Refine understanding of the pre-development environment
Provide evidence to demonstrate a detailed understanding of the site-specific predevelopment environment and hydrology. Demonstrate how this evidence is used to inform the proposed conceptual design.
Determine detailed land requirements
Identify the detailed location and sizing of land for:
- major flow paths and flood storage areas
- the safe management of stormwater and groundwater to protect infrastructure and the environment
- water quality treatment of stormwater and groundwater subsoil discharges
- wetland buffers waterway foreshore areas and important vegetation particularly where they interact with flooding, stormwater management and drainage
- drainage service areas.
Demonstrate concept designs are feasible
Demonstrate the feasibility of the water management systems and strategies with plans and designs that are proposed for implementation through detailed design and delivery at subsequent planning stages. The Local Water Management Report should expand and address the matters identified in the District Water Management Report and provide site-specific evidence to support decision-making.
Guide subdivision planning
The conceptual design for the proposed drainage management systems is provided in enough detail to inform detailed design and delivery at subsequent planning stages.
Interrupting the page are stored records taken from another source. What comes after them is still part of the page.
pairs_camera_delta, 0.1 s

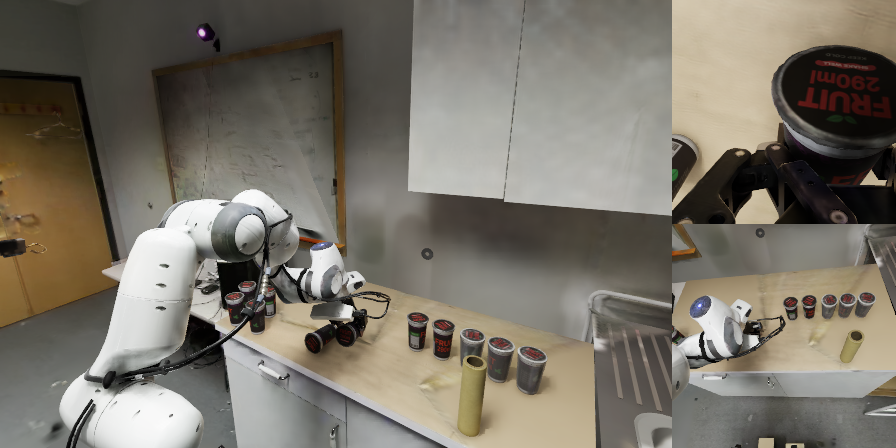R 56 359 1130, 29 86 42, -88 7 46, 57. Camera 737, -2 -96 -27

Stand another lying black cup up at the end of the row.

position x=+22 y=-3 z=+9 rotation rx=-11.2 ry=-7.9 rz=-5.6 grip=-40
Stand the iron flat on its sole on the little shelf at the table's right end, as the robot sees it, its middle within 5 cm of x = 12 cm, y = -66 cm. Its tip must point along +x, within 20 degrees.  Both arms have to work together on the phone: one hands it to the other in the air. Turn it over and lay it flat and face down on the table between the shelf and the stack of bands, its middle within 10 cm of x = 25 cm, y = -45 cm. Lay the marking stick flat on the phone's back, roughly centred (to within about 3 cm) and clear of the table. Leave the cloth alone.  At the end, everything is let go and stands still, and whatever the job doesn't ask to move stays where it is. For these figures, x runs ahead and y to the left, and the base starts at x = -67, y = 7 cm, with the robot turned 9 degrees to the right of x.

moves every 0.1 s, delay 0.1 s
Any issues likely to significantly alter the design must be resolved. Confirm requirements for maintenance of proposed assets, systems, and strategies to inform future asset owners and managers.
Sub-division and development planningShow more
Sub-division planning provides a detailed framework for the development of an area. Drainage planning at this level should provide detailed designs for stormwater and groundwater management, while maintaining all previous requirements for other water aspects, such as flood storage. The development level of planning is where the development designs are implemented, along with all water management strategies.
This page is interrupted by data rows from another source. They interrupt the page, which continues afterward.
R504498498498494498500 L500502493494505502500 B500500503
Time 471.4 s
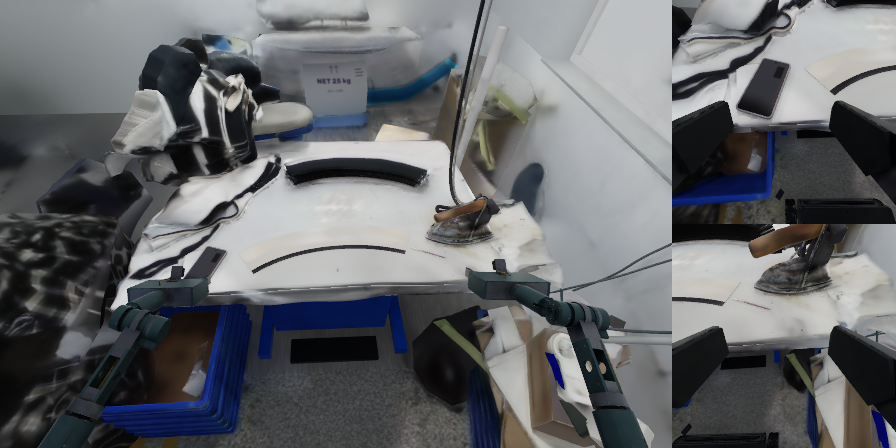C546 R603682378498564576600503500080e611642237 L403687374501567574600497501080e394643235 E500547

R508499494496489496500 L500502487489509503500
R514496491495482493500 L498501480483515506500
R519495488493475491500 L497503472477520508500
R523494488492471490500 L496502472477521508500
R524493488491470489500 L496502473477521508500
Detailed design of drainage systems, consistent with water sensitive urban design approaches that mimic natural water cycle processes for stormwater and groundwater and with what was proposed in previous stages of planning.
Finalise infrastructure and maintenance designs
Detailed design for stormwater and groundwater management systems including locations, arrangements, and sizing of agreed structural and non-structural controls, any staging requirements, and temporary works/systems. Demonstrate integration with any upstream and downstream systems and provide an agreed asset maintenance plan.
Detailed land requirements unchanged from earlier stages
Land requirements are consistent with previously approved stages of planning. This includes unchanged requirements for flood storage areas and major flow paths, the safe management of stormwater and groundwater to protect infrastructure and the environment, water quality treatment of stormwater and groundwater subsoil discharges, wetland buffers, waterway foreshore areas and important vegetation, particularly where they interact with flooding, stormwater management and drainage.
Implement approved strategies
Relevant water management strategies and plans are applied and built so that the proposed development complies with all previous planning decisions/approvals.